Peristiwa kematian AM pertama kali terungkap saat Soimah, ibu dari almarhum AM mengadu ke Hotman Paris Hutapaea di Palembang, Sumatera Selatan.

Soimah meminta Hotman membantunya membantu mengungkap kematian anaknya, seorang santri di Pesantren Modern Darussalam Gontor, Jawa Timur.

"Anak saya meninggal di Pesantren Gontor 1 Pak, yang di Jawa Timur," ujar Soimah sambil menangis duduk di samping Hotman Paris di Palembang, Minggu (4/9/2022)

Dijelaskan Soimah, anaknya bernama AM (17) itu meninggal dunia pada 22 Agustus 2022 lalu, pukul 06. 45 WIB. Dan dia baru mendapat kabar 3 jam setelahnya, tepatnya pada pukul 10.00 WIB.

"Meninggalnya itu 22 Agustus kemarin, meninggal pukul 06.45 tapi kami baru dikabari pukul 10.00 WIB, awalnya mereka mau bicara sama ayahnya," katanya.

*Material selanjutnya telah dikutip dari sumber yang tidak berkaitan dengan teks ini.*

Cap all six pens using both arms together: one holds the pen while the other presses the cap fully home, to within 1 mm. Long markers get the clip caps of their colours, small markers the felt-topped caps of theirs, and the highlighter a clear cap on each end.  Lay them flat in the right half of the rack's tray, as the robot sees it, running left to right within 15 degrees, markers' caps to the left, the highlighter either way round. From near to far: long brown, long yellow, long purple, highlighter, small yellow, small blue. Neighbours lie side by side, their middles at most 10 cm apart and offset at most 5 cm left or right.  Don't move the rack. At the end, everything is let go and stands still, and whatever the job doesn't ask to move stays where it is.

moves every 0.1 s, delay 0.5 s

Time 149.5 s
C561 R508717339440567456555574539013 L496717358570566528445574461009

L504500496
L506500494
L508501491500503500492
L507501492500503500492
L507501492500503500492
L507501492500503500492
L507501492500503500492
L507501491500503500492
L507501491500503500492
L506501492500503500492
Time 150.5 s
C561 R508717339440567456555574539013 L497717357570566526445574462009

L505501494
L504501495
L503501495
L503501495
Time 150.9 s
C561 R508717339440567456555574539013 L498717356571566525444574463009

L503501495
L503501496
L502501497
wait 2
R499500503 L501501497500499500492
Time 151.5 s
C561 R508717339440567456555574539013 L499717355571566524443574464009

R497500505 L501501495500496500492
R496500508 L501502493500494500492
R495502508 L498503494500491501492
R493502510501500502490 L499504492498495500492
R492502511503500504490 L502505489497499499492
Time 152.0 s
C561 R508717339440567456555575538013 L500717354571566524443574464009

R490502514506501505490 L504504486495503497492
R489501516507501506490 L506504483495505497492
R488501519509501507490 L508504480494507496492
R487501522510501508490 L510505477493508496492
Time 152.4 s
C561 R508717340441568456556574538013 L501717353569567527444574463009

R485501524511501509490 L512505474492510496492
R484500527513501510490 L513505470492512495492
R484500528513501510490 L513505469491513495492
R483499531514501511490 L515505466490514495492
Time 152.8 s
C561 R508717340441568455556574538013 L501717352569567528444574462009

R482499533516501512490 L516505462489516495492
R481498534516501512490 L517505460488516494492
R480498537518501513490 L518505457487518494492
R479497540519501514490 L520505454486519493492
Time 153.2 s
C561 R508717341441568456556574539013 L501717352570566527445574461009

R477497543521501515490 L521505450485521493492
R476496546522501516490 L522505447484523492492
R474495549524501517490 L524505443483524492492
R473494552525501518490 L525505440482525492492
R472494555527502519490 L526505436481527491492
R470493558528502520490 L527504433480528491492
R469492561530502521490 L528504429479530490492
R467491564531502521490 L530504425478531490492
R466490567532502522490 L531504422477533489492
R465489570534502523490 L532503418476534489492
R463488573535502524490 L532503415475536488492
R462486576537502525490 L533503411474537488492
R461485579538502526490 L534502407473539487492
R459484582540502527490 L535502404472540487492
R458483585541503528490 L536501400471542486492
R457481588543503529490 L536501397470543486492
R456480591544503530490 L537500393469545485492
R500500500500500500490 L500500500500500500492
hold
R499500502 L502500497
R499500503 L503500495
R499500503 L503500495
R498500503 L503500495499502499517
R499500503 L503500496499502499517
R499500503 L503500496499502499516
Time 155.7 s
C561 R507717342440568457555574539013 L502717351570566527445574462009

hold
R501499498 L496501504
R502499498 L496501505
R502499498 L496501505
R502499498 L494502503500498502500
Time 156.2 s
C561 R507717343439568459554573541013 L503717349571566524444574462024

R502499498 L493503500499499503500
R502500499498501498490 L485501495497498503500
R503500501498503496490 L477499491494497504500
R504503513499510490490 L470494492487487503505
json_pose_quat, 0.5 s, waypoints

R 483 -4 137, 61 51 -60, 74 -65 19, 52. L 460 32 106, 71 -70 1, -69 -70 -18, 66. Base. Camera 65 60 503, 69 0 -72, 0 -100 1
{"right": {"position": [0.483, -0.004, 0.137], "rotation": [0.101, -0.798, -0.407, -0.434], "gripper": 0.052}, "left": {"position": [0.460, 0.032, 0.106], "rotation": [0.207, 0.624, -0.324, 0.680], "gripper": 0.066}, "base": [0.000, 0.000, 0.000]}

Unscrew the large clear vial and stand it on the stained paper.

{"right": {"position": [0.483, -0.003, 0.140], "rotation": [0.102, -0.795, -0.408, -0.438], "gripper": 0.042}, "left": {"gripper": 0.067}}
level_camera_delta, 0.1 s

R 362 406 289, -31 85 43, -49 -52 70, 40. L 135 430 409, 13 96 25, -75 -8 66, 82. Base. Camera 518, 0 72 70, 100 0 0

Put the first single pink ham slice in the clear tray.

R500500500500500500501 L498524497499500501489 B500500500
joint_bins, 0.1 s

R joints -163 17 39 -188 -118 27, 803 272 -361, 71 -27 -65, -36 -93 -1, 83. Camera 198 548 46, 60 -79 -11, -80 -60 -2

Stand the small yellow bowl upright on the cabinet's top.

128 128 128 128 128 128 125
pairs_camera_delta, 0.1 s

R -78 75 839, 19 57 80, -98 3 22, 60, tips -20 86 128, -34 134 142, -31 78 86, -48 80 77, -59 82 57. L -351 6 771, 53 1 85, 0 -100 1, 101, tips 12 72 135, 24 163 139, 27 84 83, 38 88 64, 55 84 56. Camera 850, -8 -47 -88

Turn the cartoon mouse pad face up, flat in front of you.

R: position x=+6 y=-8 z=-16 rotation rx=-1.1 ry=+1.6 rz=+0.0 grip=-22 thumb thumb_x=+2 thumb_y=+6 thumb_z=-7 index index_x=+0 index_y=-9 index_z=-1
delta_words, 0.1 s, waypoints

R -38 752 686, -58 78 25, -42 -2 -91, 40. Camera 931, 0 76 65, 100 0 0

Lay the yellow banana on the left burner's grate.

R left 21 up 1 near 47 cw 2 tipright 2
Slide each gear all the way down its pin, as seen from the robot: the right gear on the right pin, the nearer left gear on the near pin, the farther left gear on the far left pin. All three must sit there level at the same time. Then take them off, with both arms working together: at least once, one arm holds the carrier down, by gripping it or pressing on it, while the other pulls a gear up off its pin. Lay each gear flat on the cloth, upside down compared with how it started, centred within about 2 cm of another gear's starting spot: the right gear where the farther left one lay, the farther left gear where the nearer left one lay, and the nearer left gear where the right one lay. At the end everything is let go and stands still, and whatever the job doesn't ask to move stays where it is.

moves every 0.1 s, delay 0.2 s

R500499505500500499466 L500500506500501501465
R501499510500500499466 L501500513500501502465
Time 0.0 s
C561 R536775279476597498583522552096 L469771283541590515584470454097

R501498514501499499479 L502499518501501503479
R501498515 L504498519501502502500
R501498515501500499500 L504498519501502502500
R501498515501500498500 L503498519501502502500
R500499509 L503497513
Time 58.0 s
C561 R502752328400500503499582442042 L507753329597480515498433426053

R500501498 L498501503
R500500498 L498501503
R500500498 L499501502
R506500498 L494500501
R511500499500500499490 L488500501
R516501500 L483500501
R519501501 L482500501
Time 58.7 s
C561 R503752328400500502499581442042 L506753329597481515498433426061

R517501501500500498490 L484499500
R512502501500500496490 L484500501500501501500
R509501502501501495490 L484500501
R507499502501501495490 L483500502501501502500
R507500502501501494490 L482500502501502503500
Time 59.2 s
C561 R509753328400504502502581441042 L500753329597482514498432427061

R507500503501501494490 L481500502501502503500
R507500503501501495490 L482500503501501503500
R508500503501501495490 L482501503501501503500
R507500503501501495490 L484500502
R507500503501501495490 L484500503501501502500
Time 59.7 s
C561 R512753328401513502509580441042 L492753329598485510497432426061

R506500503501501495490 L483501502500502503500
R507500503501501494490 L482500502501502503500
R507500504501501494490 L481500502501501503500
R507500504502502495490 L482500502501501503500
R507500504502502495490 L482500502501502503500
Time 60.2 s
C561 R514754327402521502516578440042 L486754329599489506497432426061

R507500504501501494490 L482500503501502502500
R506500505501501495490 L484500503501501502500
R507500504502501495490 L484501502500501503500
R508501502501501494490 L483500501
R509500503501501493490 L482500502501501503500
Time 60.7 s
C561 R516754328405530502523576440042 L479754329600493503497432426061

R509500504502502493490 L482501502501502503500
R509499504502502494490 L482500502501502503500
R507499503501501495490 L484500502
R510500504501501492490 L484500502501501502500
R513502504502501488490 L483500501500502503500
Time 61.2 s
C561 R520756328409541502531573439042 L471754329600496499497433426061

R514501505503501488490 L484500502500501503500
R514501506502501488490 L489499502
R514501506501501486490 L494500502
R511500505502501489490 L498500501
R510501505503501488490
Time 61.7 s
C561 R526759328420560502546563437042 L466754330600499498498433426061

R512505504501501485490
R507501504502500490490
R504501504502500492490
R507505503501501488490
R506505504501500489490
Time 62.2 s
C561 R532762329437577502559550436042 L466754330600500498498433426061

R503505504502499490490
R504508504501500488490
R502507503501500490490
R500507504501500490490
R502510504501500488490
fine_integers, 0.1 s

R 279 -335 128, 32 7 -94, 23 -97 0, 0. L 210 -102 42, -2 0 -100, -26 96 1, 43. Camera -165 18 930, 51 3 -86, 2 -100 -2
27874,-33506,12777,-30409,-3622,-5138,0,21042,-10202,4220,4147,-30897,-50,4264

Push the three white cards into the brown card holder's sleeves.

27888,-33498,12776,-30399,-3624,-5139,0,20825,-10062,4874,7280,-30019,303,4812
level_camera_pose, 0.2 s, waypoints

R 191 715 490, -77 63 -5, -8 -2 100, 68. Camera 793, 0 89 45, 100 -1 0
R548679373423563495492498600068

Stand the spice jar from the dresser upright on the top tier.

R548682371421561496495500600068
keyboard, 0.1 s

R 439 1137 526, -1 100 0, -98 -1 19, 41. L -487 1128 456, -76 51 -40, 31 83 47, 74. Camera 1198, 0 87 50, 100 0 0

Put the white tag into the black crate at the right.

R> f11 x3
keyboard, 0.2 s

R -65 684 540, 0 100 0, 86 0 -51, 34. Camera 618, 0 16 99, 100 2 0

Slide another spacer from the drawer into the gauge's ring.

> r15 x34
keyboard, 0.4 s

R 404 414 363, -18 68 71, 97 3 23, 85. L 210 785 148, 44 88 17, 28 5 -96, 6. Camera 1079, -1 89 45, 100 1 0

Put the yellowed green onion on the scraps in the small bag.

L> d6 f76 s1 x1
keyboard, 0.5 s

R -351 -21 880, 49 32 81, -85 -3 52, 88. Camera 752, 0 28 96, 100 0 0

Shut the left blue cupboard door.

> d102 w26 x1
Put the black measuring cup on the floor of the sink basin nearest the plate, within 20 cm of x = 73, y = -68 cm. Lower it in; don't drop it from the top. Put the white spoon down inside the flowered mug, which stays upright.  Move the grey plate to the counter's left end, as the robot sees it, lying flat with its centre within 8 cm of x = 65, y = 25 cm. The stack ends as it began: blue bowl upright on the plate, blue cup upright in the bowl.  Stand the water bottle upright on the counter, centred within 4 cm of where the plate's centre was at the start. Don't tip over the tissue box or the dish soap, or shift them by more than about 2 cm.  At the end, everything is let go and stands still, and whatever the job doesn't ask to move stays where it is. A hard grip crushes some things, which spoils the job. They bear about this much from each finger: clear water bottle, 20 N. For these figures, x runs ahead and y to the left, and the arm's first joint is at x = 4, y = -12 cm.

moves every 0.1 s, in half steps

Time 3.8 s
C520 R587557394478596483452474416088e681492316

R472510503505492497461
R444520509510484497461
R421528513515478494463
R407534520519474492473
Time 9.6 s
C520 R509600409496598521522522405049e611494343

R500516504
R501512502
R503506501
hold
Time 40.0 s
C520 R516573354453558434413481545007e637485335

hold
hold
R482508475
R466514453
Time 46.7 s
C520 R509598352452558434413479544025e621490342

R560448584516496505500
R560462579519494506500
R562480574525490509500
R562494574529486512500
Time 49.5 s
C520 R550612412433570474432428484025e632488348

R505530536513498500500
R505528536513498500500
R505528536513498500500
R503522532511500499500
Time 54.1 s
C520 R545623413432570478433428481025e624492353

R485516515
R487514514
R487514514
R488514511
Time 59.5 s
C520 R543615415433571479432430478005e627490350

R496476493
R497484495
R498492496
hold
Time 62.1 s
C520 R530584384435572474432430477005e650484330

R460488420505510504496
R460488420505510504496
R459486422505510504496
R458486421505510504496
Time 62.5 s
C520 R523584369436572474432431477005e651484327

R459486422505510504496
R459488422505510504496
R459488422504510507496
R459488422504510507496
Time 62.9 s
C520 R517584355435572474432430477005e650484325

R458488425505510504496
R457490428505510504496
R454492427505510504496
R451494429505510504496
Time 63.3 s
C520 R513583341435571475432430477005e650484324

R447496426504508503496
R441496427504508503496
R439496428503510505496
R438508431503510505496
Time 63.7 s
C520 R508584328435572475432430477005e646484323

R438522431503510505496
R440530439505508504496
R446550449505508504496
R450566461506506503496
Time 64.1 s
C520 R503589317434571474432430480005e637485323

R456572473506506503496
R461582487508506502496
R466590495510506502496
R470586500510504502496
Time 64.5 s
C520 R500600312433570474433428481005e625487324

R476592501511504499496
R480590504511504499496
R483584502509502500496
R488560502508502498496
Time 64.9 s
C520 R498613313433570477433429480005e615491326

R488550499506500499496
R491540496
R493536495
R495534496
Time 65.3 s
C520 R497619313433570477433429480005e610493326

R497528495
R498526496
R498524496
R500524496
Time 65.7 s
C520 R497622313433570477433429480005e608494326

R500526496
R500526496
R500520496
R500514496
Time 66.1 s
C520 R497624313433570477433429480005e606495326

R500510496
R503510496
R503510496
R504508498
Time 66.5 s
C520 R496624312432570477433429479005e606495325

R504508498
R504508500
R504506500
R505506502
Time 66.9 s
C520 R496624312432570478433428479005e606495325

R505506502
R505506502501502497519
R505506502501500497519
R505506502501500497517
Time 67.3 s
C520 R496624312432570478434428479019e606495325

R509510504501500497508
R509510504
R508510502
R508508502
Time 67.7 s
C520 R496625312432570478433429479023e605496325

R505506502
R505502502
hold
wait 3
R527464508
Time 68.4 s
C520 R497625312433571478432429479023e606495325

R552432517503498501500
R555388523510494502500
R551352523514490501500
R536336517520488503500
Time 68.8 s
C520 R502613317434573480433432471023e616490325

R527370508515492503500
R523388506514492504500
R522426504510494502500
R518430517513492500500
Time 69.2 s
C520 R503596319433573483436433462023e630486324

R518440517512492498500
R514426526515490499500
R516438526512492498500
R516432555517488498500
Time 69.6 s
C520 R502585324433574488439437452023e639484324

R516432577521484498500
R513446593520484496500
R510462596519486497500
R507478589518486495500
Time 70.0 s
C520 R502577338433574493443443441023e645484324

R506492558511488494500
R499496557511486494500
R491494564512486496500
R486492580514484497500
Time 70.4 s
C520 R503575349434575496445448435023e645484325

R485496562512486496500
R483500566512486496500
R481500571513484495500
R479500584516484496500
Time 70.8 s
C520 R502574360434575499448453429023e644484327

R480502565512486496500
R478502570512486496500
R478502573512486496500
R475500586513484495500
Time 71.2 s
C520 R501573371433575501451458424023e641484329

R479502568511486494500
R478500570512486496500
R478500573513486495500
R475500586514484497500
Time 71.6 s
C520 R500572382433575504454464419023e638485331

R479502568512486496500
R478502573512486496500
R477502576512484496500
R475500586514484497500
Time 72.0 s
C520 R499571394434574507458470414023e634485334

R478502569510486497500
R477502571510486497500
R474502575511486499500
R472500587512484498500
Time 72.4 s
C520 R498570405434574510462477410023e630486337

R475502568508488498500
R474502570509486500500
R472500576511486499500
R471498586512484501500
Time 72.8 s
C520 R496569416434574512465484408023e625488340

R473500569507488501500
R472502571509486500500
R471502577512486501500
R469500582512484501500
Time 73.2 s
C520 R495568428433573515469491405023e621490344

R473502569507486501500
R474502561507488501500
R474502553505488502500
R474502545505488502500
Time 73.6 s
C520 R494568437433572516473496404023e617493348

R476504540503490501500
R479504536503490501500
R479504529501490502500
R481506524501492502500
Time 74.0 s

Soimah menduga putranya itu tewas karena dianiaya. Dia berharap kasus kematian anaknya dapat di usut tuntas. Dia pun menjelaskan alasan belum berani melaporkan ke polisi karena kasus ini bersangkutan dengam lembaga besar.

"Meninggalnya karena dianiaya, saya belum berani melapor karena urusannya kan dengan lembaga besar, jadi saya mohon bapak bantu kami," ungkap Soimah sambil terus menangis.

Hotman Paris kemudian menanggapi duka yang dialami Soimah itu, dia pun menggunggah video di akun Instagramnya meminta Kapolda Jawa Timur, Irjen Nico Afinta segera untuk mengusut kematian anak Soimah yang diduga karena dianiaya.

"Halo Pak Kapolda Jawa Timur, di sini ada seorang ibu yang datang ke saya bertemu Hotman di Palembang, katanya anaknya meninggal di Gontor 1, diduga tindak kekerasan," kata Hotman sembari merekam video.

"Mohon Pak Kapolda menyelidiki soal meninggalnya anak Bu Soimah ini, diduga ada penganiayaan," sambungnya Hotman.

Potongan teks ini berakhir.